2
0
Entering edit mode
23 months ago

Hello,

It was my understanding that reads from 10x scRNA-seq experiments were always paired-end. I have been downloading a lot of such data and so far I have always found this to be the case. But I found something confusing in this sample:

https://www.ncbi.nlm.nih.gov/geo/query/acc.cgi?acc=GSM3534656

It is a 10x sample, and yet there is only one read, no R2 at all. Am I looking at this incorrectly? If I am not, how could one analyze this sample with the missing read?

Thanks so much!!

10x scRNA-seq reads SRA • 988 views
1
Entering edit mode
23 months ago
GenoMax 121k

Have you checked the BAM file? We have been through this in your last thread. There is clearly a discrepancy with what NCBI seems to be doing with the sequence files for 10x but the BAM files should allow you to get the right set of files.

Edit: You could try dumping the reads using --split-files following what @ATPoint said but at this point my preference would be to get the original BAM. Use bam2fastq from 10x and be sure that you get the right data back.

0
Entering edit mode

Oh wow, I totally missed that BAM file. I am sorry about that. Yes, I will use that, thanks a lot! I am sorry I am repeating myself. I am re-analyzing a large amount of 10x datasets, I have done over 200 so far. I had never seen these discrepancies in any of them, until I found over 3-4 like this in a row, which got me so confused. If you don't mind me asking, what do you think it is actually happening? Do you thinks this is the author's fault? I have never upload raw data to GEO so I don't know how much flexibility/chances to mess up you have when you do that. Thanks again!!

0
Entering edit mode

BAM file for the sample looks OK.

@NB501047:189:HLHT3BGX5:3:21411:1860:4184 1:N:0:0
ACTTACTCAATCGGTTACATCACCAAN
+
AAAAAEEEEEEEEEEEEEEEEEEEEE#

@NB501047:189:HLHT3BGX5:3:21411:1860:4184 3:N:0:0
CAAAGGCCCGGTGGAAAGGACACGGGAAGTCTGGGCTAAGAGACAGCAAATACACATGAACAGAAAGAAGAGGTCAAAGAAAAGGCTGACGGCAAGTTAACGAAAAGAAAAATGGTGAATG
+
AAAAAEEEEEEEEEEEEEEEEEEEEEEEEEEEEEEEEAEEEEEEEEEEEEEEEEEEEEEEEEE//EEEAE6EEEEEEEA6EEEAEEEE/EE/AEEEEEE<AEEEAA</AEEEEAAEEAAE<

0
Entering edit mode

I was able to analyse it correctly, thanks so much! I certainly missed the BAM file and that was my bad. My question was more towards understanding what is going on? I am new to this field, and I don't know exactly why the discrepancy you mention can even occur, specially given that I know it doesn't occur with most datasets. Do you have some notion on who could have possibly made a mistake here? Was it the nature of the data? The authors? NCBI?

0
Entering edit mode

Do you thinks this is the author's fault?

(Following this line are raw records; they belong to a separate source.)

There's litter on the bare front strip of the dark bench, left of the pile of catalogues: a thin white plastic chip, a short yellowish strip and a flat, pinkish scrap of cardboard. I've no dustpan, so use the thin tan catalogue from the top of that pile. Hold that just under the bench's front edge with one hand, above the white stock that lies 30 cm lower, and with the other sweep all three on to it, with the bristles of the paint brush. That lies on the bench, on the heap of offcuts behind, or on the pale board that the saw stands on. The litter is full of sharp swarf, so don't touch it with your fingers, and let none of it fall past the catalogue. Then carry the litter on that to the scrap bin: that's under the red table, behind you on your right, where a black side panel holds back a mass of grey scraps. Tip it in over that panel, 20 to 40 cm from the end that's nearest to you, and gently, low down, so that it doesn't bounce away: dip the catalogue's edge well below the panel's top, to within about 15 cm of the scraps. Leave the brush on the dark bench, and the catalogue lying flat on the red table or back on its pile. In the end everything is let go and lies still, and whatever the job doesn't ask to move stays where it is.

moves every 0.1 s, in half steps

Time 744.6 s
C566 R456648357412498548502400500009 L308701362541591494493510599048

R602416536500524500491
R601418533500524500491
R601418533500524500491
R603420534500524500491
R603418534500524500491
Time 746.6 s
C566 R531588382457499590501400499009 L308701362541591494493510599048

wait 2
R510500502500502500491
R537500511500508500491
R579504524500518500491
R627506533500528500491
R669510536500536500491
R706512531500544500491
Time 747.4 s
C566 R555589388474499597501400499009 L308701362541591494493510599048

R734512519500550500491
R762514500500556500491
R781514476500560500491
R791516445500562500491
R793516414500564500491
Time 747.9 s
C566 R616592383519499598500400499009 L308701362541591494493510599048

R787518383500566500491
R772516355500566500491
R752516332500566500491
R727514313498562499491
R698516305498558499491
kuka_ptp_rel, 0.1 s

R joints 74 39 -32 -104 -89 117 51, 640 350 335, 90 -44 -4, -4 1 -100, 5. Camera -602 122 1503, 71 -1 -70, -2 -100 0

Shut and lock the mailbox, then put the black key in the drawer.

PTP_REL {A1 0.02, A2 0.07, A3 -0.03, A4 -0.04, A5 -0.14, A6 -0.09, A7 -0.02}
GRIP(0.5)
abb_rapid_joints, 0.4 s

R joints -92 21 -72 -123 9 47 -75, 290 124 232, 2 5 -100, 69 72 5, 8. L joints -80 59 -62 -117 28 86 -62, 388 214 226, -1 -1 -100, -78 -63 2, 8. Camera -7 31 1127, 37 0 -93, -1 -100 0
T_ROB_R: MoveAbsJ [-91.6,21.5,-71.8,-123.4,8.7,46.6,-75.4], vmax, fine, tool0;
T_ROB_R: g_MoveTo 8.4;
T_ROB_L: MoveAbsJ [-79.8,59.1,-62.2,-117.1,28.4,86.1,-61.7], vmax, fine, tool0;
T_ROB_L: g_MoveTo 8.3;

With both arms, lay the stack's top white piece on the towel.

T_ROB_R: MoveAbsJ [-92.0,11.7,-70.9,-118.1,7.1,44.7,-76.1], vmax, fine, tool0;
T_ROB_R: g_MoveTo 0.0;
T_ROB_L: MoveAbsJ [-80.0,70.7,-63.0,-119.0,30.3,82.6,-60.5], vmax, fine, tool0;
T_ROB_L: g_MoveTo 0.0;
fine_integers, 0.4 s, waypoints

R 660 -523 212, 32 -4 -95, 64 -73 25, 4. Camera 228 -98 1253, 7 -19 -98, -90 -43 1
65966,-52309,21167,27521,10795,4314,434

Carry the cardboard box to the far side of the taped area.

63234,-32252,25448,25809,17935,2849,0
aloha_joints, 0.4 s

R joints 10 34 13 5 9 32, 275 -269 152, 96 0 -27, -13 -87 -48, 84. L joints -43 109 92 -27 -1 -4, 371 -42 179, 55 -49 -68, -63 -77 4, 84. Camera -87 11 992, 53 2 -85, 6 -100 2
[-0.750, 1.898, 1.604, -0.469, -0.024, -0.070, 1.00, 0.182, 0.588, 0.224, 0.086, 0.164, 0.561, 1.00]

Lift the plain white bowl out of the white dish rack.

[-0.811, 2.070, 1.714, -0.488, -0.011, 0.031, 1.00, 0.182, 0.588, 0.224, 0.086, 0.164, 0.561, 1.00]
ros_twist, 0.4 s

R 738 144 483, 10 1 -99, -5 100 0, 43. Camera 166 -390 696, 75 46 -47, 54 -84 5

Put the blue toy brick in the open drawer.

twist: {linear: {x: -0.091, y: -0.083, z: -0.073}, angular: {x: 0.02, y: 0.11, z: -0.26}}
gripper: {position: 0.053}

Who knows. 10x data is not standard Illumina (in a sense) so problem may either be with the submitters or NCBI. At least NCBI is making the original BAM available. You could email NCBI help desk with accession numbers for records you found to not have proper data and ask them.

0
Entering edit mode

Thanks so much genomax, this is so useful. I appreciate you taking the time to teach newbies like me!!!

0
Entering edit mode
23 months ago
ATpoint 65k

The first read (R1) is a technical read which contains the Cellular Barcode (CB) and the Unique Molecular Identifier (UMI). R2 then reads the actual cDNA. Still, for sake of running most tools you need R1 and it should be uploaded to GEP. The 120bp here are an uncommon read length ( https://trace.ncbi.nlm.nih.gov/Traces/sra/?run=SRR8377703 ) maybe they merged R1 and R2 and uploaded this to SRA, not sure. Would roughly equal the 28bp for R1 and 91bp for R2 which is the 10X recommendation for V3 libraries.

0
Entering edit mode

That makes sense, thanks so much! But jeez, why would they do this???